The script clear_output_ipynb.py lives in the same folder (called notebooks) as my Jupyter notebooks. I don't track changes in the .ipynb files, but have "clean" copies of the notebooks (with extension .ipynb.cln) that are part of the Git repository. To make life easy, I have two makefiles in my project folder called cln.makefile and nbs.makefile. Before I stage the changes in my notebooks, I first run
$ make -f cln.makefile
which runs the script clear_output_ipynb.py for each notebook in my notebooks folder.

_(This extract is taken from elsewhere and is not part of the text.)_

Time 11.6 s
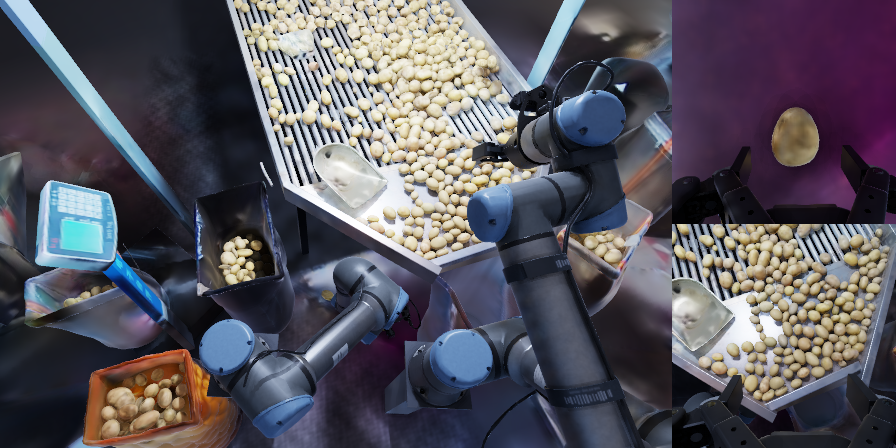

NOTEBOOKS := $(wildcard notebooks/*.ipynb)
CLEAN_NOTEBOOKS := $(NOTEBOOKS:.ipynb=.ipynb.cln)
all: $(CLEAN_NOTEBOOKS)
%.ipynb.cln: %.ipynb
notebooks/clear_output_ipynb.py $<
view raw cln.makefile hosted with ❤ by GitHub

After I pull changes from a remote repository, or switch to another branch, I have to copy all .ipynb.cln files to .ipynb files. For this I have another makefile, and so I run
$ make -f nbs.makefile
before using and modifying the notebooks.

CLEAN_NOTEBOOKS := $(wildcard notebooks/*.ipynb.cln)
NOTEBOOKS := $(CLEAN_NOTEBOOKS:.ipynb.cln=.ipynb)
all: $(NOTEBOOKS)
%.ipynb: %.ipynb.cln
cp $< $@
view raw nbs.makefile hosted with ❤ by GitHub

Of course, sometimes I forget to clean the notebooks before committing, or I forget to make the .ipynb files. I've tried to automate the process of cleaning and copying with Git "hooks", but I have not been able to make that work. If somebody knows how, let me know!